Рядом с людьми, которых барские затеи состояли в псарне, дворне, насиловании и сечении, являлись типы, действительные типы того времени, которых затеи состояли в том, чтобы вырвать из рук розгу и добыть простор -- не ухарству в отъезжем поле, а простор уму и человеческой жизни.
Онегины истекали из Чайльд-Гарольда Байрона. Они были увлекательны своей романтичностью и резкой противоположностью с отживавшим барством.
Мы страстно желали видеть Пушкина, поэмами которого так упивались, и увидали его спустя года полтора, в Благородном собрании. Мы были на хорах, внизу многочисленное общество. Вдруг среди него сделалось особого рода движение. В залу вошли два молодые человека, один -- высокий блондин, другой -- среднего роста брюнет, с черными курчавыми волосами и резко-выразительным лицом. Смотрите, сказали нам, блондин -- Баратынский, брюнет -- Пушкин. Они шли рядом, им уступали дорогу. В конце залы Баратынский с кем-то заговорил и остановился. Пушкин прошел к мраморной колонне, на которой стоял бюст государя, стал подле нее и облокотился о колонну. Мы не спускали с него глаз, чтобы навсегда запечатлеть в душе образ любимого поэта.

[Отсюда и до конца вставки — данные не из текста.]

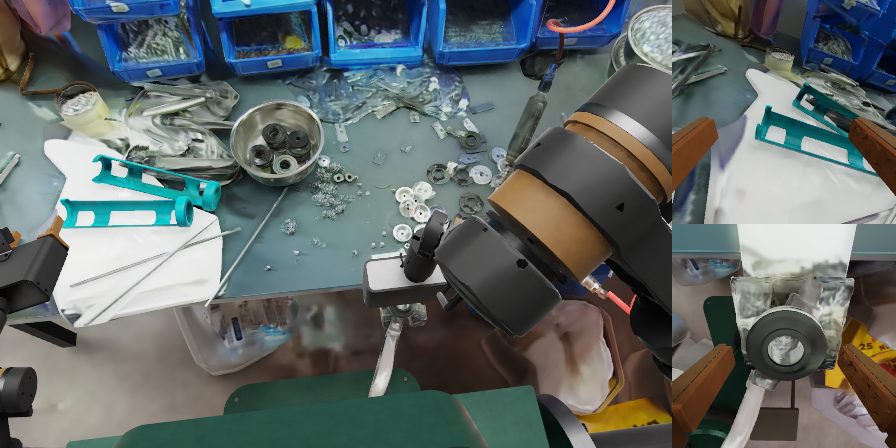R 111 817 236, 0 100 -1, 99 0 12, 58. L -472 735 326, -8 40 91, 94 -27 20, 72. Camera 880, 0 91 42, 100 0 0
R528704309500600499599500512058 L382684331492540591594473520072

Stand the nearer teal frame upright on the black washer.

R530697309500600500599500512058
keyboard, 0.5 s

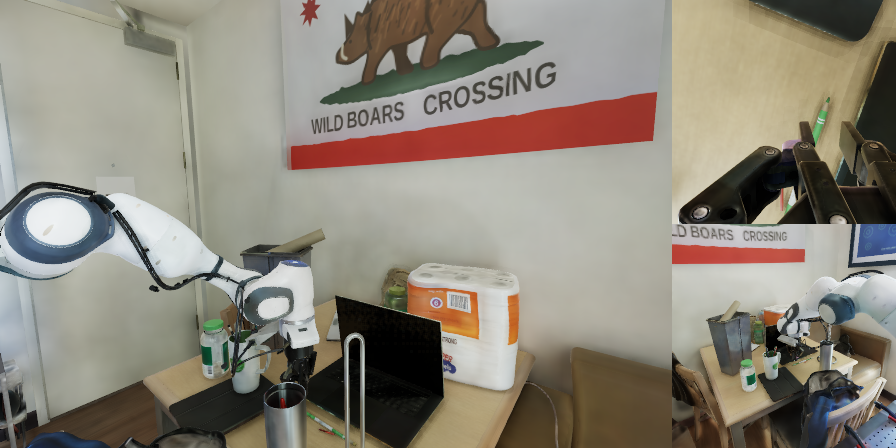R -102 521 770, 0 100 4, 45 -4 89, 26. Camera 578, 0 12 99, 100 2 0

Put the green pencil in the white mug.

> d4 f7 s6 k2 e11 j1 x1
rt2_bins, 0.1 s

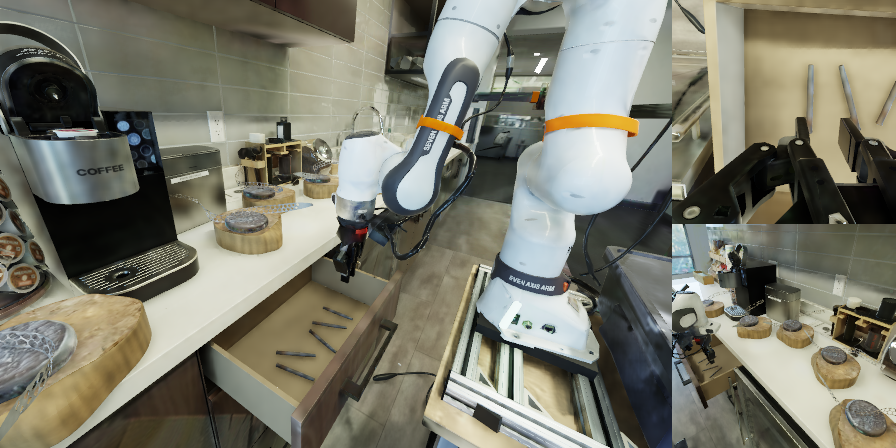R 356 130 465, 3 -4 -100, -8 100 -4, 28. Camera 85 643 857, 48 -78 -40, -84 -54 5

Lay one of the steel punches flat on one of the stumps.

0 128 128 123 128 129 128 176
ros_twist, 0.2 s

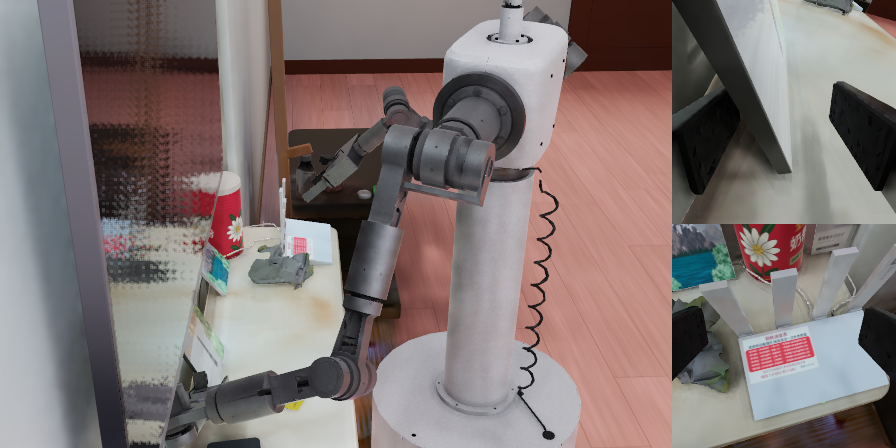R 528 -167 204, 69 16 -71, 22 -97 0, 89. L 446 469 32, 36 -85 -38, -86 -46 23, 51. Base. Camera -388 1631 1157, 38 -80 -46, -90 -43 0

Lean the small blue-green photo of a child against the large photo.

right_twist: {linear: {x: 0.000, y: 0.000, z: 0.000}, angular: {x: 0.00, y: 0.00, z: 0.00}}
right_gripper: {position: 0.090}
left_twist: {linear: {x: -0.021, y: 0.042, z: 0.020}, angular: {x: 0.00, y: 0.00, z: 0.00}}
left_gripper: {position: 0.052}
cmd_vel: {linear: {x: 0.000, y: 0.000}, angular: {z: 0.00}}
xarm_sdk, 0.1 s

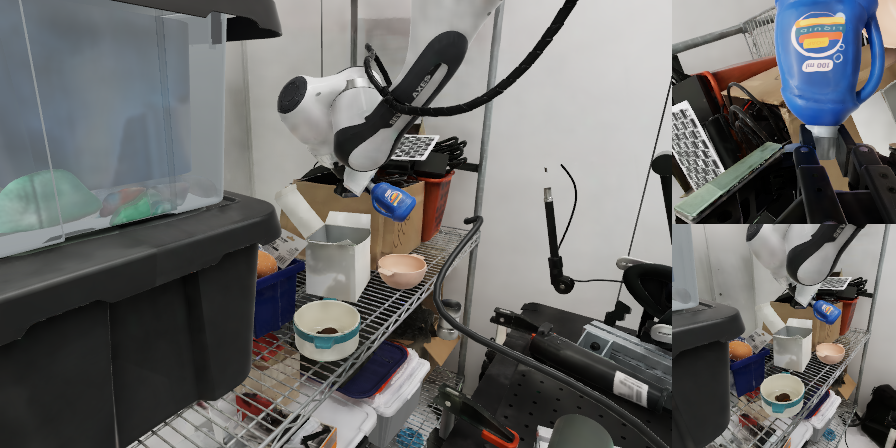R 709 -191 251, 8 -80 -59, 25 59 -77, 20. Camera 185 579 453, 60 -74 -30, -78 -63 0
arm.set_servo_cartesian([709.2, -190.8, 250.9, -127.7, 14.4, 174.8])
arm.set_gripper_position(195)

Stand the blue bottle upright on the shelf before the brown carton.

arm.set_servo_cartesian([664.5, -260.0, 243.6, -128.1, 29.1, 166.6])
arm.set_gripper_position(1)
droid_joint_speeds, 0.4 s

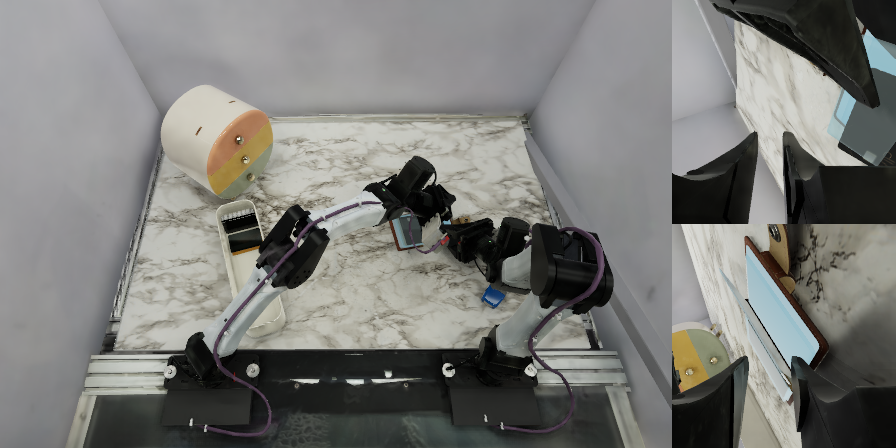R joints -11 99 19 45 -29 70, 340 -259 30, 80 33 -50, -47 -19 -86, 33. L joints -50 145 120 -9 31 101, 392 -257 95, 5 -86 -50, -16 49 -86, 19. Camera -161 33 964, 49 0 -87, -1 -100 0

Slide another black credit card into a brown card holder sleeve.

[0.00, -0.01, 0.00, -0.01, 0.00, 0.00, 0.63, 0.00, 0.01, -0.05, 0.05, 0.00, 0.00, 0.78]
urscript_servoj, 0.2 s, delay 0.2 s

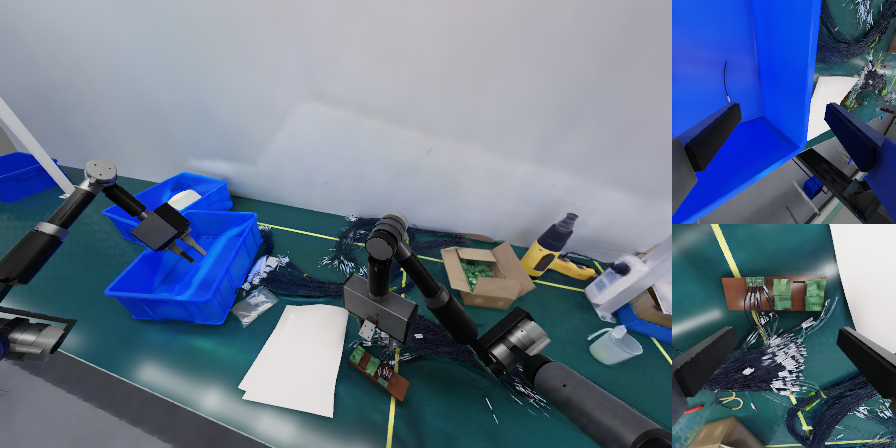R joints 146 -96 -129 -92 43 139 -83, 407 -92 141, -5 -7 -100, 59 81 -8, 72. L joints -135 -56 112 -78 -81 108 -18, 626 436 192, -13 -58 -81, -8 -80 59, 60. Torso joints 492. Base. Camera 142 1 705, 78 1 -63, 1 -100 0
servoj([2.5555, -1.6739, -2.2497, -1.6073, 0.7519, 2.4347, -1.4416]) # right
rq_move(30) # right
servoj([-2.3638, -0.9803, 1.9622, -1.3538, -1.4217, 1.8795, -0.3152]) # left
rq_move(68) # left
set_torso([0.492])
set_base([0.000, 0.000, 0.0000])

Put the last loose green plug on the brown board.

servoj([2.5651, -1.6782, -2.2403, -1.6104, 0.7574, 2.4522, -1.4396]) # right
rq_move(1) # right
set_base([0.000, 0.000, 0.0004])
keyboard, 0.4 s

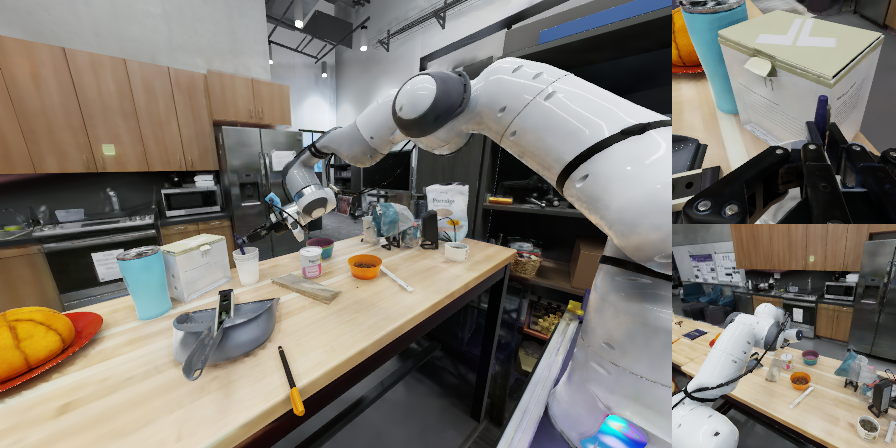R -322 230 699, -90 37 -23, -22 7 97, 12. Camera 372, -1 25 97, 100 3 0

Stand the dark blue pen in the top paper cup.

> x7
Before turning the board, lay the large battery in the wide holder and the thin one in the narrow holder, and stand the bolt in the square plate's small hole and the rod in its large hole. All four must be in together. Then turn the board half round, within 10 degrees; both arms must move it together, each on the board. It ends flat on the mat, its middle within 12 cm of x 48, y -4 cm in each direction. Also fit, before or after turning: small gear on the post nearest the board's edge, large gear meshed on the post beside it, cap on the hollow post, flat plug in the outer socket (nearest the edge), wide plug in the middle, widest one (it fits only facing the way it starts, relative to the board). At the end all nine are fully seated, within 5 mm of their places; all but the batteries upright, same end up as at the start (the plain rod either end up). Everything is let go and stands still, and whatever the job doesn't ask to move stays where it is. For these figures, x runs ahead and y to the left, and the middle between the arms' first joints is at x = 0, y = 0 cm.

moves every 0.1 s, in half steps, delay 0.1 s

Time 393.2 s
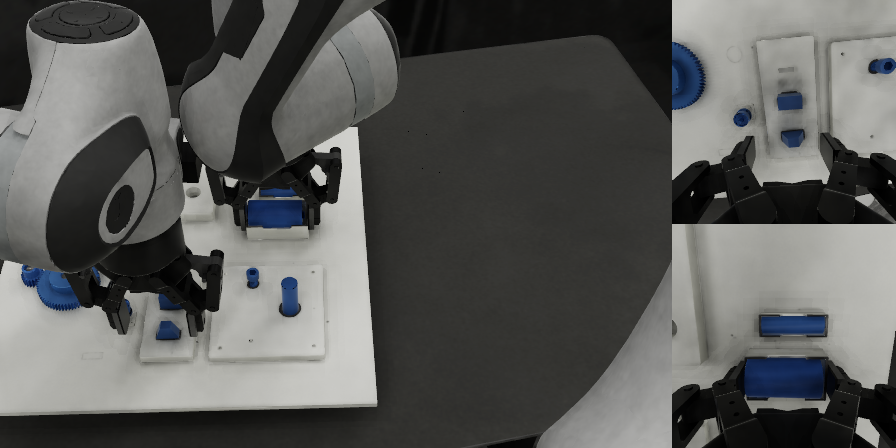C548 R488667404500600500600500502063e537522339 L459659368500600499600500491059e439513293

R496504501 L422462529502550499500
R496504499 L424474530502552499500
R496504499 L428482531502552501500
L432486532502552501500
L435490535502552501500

Все окружавшее нас влияло на даровитую натуру Саши и возбуждало в нем множество новых мыслей и стремлений. Ему страстно хотелось сообщить их кому-нибудь, слышать их подтверждение, и он высказался Ивану Евдокимовичу. Молодой медик, полный того благородного либерализма, который нередко проходит с летами, с местом, с семьей, но, несмотря на это, оставляет на человеке печать достоинства, с упоением, с навернувшимися на глазах слезами обнял своего ученика, растрогался и сказал, что такие чувства должны созреть и укрепиться. Сочувствие было поощрением.